Mit uns befindet sich irgendwann nur noch Sawyer im Zimmer, der uns ab und zu komische Blicke zuwirft. Doch wir schenken ihm keine Beachtung.

Als wir fertig sind, verlassen wir schließlich ebenfalls den Raum, dicht gefolgt von Sawyer.

Wir machen einen kurzen Stopp bei meinem neuen Spind, der ganz in der Nähe von Georgina's ist. Dort verabschiede ich mich von ihr, da sie mit dem Bus nachhause fahren muss. Während ich meine restlichen Bücher in dem kleinen Fach verstaue, höre ich plötzlich eine männliche Stimme, die nach Alex ruft.

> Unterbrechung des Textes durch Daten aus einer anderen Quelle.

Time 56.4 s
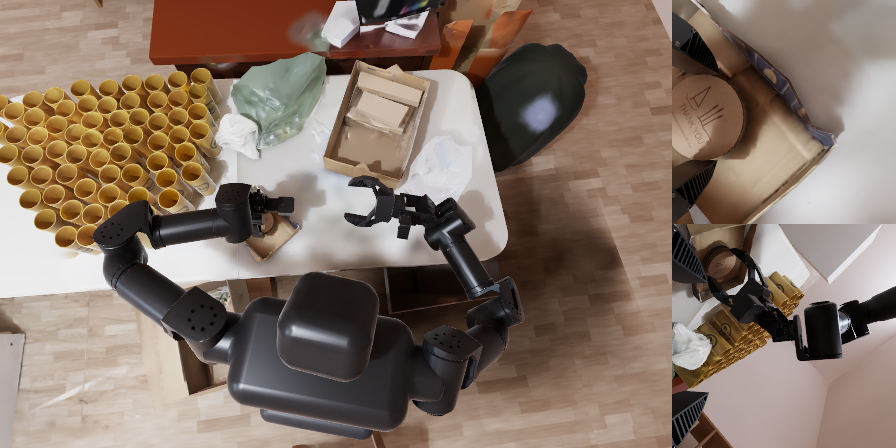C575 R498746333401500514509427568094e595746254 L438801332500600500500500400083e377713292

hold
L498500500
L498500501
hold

Ich drehe mich ein wenig und sehe Max, der ein wenig verzweifelt zu uns sieht. Kurz wirft mir Alex einen entschuldigenden Blick zu, ehe er zu Max eilt und die beiden um die nächste Ecke verschwinden.

Schulterzuckend wende ich mich wieder meinem Spind zu und überlege ein wenig, wie ich ihn gestalten könnte. Vielleicht haben wir noch süße Aufkleber daheim, die ich an den Seiten kleben kann.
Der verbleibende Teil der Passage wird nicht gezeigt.